Robert Crofut Artist at the Broadmoor Galleries
Robert (Bob) Crofut is active/lives in Massachusetts. Robert Crofut is known for illustrator, genre, portrait and Indian subject painting.
Bob Crofut was born and raised in the picture postcard New England town of Ridgefield, Connecticut where his family has lived for generations. Crofut, a 1974 fine arts graduate of Tufts University in Boston, describes his painting style as “soft focus realism.” Techniques he has developed to give images a half real, half remembered quality – almost dreamlike – have been the focus of articles in The Artist’s Magazine and other publications. Crofut also studied for four years at the Boston Museum of Fine Arts.

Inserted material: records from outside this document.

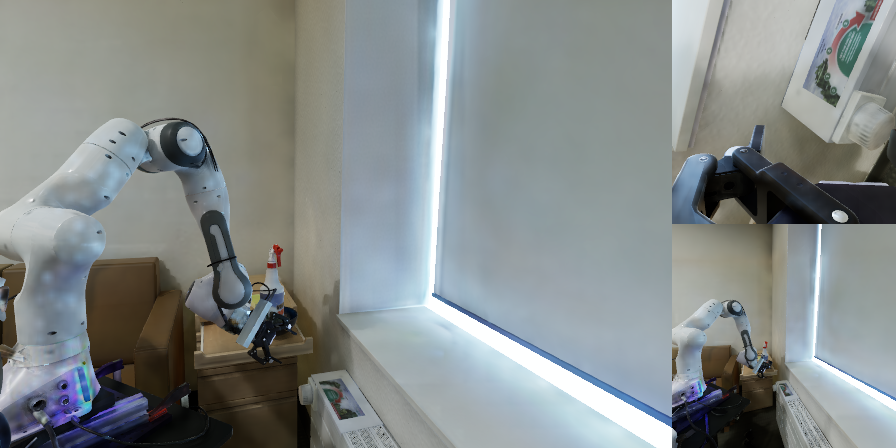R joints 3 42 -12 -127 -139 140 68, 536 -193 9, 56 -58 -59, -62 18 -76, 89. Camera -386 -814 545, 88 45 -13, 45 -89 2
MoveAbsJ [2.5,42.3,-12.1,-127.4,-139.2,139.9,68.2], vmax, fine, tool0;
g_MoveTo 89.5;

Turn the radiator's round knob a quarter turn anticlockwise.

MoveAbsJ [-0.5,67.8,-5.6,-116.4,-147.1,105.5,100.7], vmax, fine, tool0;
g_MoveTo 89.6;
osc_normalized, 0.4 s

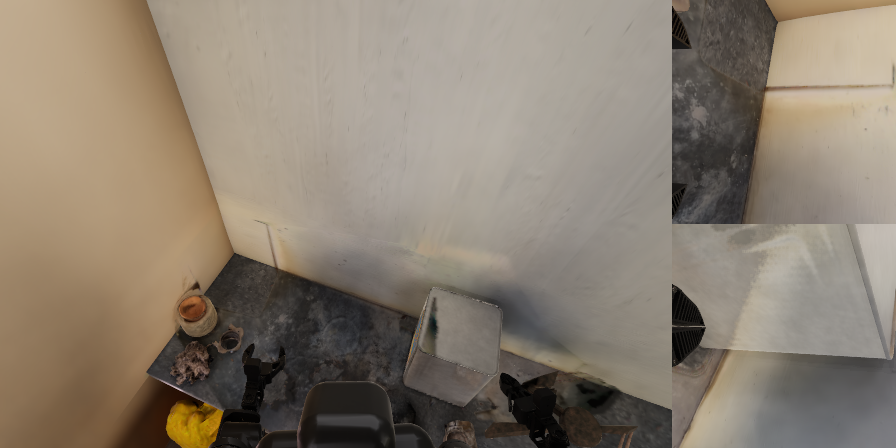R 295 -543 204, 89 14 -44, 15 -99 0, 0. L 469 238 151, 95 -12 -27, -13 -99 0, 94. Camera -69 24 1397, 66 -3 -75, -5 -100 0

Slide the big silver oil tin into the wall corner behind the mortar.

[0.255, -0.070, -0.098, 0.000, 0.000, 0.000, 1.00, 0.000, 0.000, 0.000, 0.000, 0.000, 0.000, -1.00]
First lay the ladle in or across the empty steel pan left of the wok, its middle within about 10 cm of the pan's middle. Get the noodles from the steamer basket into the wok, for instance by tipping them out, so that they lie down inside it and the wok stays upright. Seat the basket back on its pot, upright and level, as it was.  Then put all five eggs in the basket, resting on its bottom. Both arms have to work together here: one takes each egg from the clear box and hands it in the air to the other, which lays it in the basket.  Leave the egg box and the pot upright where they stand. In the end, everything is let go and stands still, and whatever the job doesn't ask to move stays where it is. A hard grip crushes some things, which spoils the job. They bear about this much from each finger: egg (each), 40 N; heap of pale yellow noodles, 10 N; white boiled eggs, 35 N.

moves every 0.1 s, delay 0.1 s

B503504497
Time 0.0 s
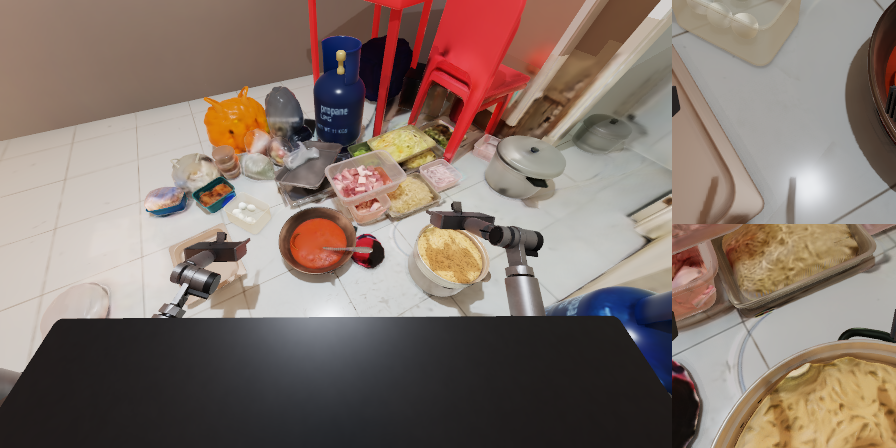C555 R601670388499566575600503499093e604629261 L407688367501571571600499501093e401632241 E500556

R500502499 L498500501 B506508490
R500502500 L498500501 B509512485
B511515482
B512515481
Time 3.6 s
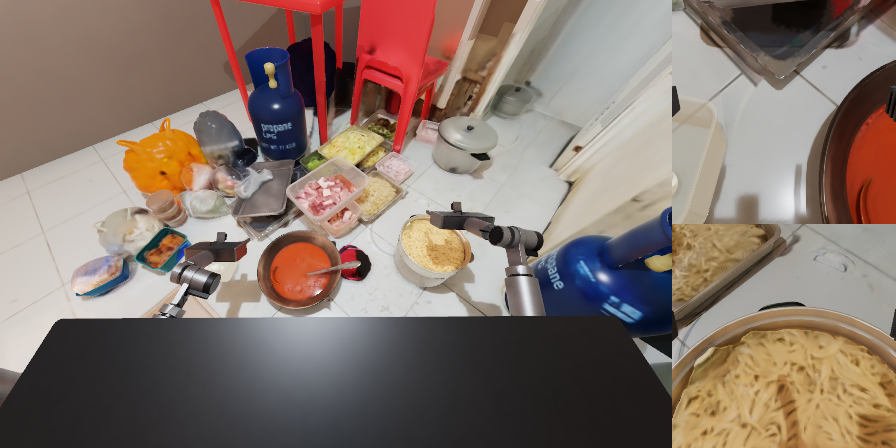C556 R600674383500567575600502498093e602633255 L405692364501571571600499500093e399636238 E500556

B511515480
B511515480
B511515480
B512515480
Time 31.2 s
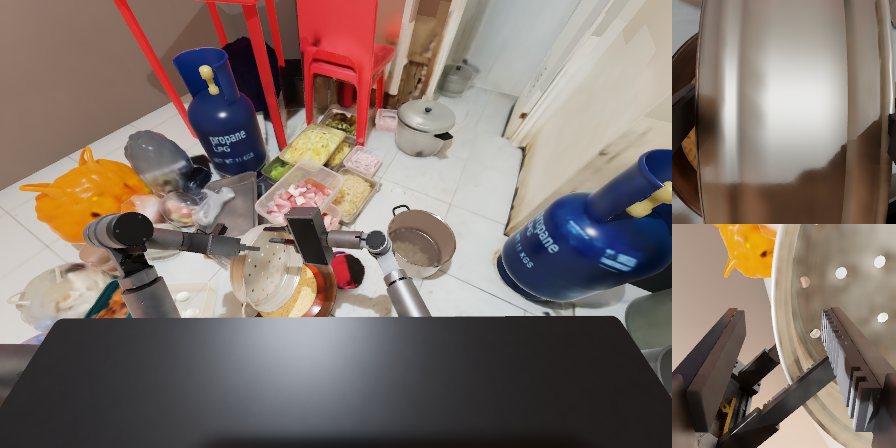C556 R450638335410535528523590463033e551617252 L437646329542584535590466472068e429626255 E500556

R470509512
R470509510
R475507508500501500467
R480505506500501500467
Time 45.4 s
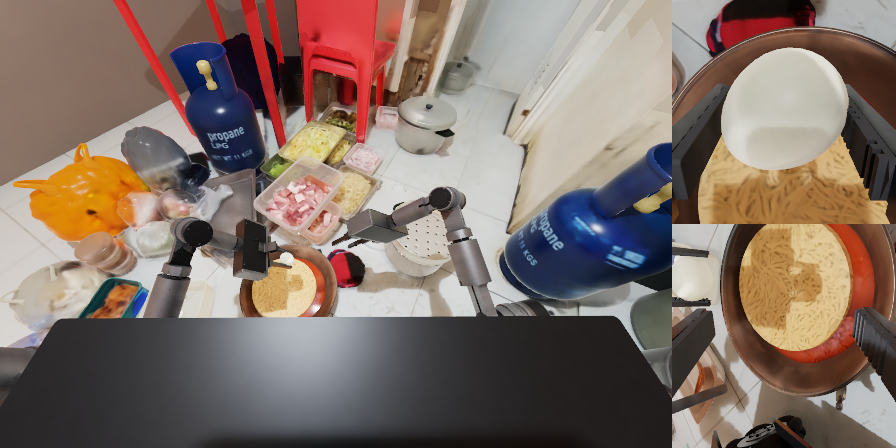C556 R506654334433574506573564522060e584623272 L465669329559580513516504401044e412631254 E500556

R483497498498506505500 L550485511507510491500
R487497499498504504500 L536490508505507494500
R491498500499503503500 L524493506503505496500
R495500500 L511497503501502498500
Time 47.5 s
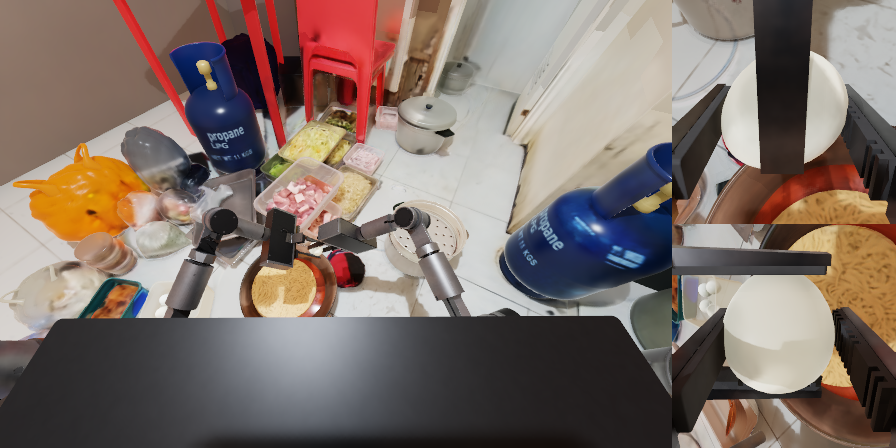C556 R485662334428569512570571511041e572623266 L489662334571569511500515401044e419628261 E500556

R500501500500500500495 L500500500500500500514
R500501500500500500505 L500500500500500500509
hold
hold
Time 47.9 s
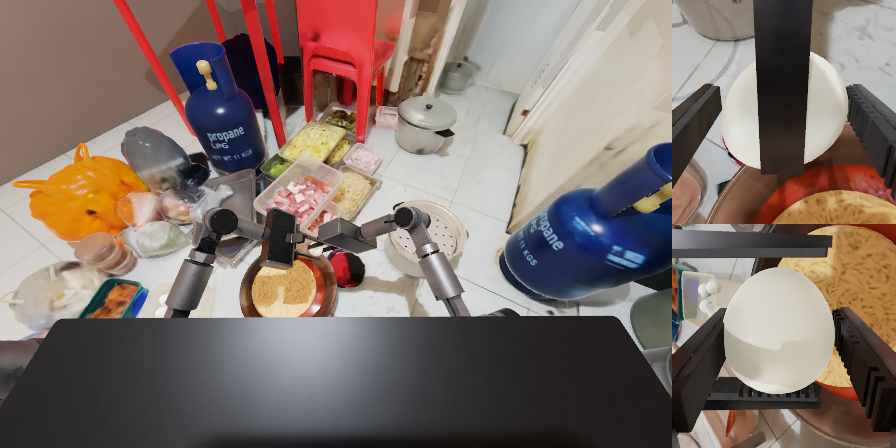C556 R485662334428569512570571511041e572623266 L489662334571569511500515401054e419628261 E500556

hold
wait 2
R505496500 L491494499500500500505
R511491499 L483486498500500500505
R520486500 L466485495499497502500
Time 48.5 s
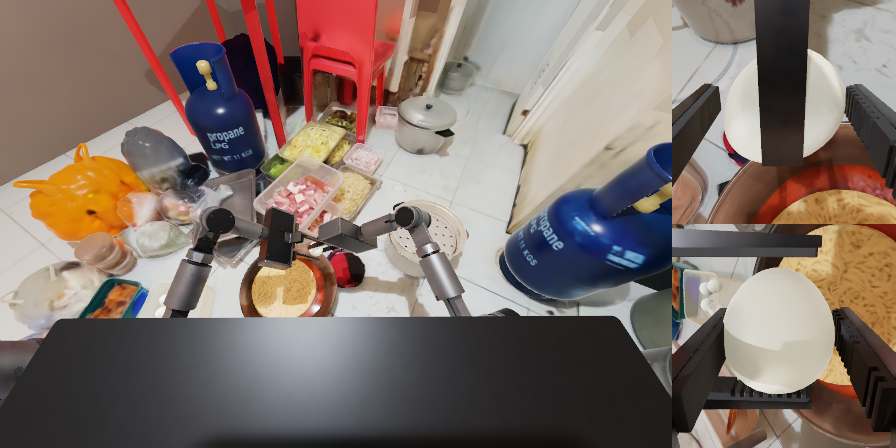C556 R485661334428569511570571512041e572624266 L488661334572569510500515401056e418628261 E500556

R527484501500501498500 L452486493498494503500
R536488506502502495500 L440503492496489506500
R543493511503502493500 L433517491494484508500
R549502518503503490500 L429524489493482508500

Before ever touching brush to canvas, Crofut goes through a process of meticulous research. He has been recognized for his exhaustive research and a unique ability to evoke the emotional atmosphere of the past, Crofut has appeared in such magazines as National Geographic, Time, Smithsonian, Reader’s Digest, American Heritage, and Yankee. Crofut describes his paintings as artistic time capsules transporting the viewer to a congenial, unhurried era far from the distractions of modern life: “When someone looks at my work, I want it to release him from the present and allow him to reminisce for a moment before returning to his daily activities refreshed and uplifted.”
Crofut also described a spiritual message that he tries to convey through his art – one of hope.
“I believe that we are not alone, that there is a positive force helping us,” Crofut said. “What makes a person willing to go through difficulties and struggles? Hopes and dreams. All of the best paintings I’ve ever seen have that optimism and so I try to convey it in my own work.”
Crofut admits to having been influenced by both N.C. and Andrew Wyeth, his son, as well as by the illustration work of Norman Rockwell. “I’m in love with America and how we’ve evolved,” Crofut said. “We are the greatest experiment on earth – One that has resulted in unprecedented invention, prosperity and free time. I want to paint it all – from pioneer and farm life, to the rise of the automobile and the airplane, to the invention of baseball.”